37signals' original book, released free in 2006, that codified the early philosophy of the company: small teams, short cycles, simple products, no meetings, shipped software over polished presentations.

The book predates Shape Up and is less systematic, but several of its arguments were ahead of their time and became mainstream — the distinction between features and overhead, the critique of requirements documents, the emphasis on real software over mockups.

For product direction it is a short, opinionated read; much of it has been absorbed into common practice without attribution.

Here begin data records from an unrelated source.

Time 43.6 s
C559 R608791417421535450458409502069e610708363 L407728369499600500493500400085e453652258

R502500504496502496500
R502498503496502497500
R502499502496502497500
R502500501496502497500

Use it as historical grounding for the contemporary 37signals output (Rework, Shape Up) that continues the argument in sharper form.

Central argument

37signals argues that building successful web applications requires radical reduction: fewer features, smaller teams, shorter cycles, and a relentless preference for shipped software over specifications, mockups, and process. The core thesis is that complexity is not a sign of seriousness but a source of failure — that constraints imposed by small teams and limited scope produce better products, not compromises. The book explicitly attacks the apparatus of traditional software development: requirements documents, meetings, feature requests, and the instinct to add rather than cut.

Critique

The book's central limitation is that its prescriptions are inseparable from its context: a small, bootstrapped, B2B SaaS company with a homogeneous founding team, no external stakeholders, and the luxury of treating opinionated reduction as a differentiator rather than a risk. For a CPO navigating a larger organization — with regulatory requirements, enterprise customers who contractually require documentation, or product portfolios with genuine interdependencies — the 'just ship it and ignore the rest' posture is not a strategy but an abdication. The book also conflates the discipline of scope management with a broader anti-process ideology that doesn't scale beyond the conditions that produced it.

Why it matters for product

For a product leader, the most durable argument in the book is the distinction between features as value and features as overhead — the idea that every addition to a product creates permanent maintenance, support, and cognitive cost that compounds invisibly until it dominates the roadmap. This reframes prioritization not as a question of what customers want, but as a question of what the organization can sustain, which is a more honest foundation for roadmap decisions under resource constraints. It also provides historical grounding for understanding why Shape Up's betting model and appetite-based scoping are not arbitrary — they are the systematized descendants of intuitions that 37signals had been operating on since 2006.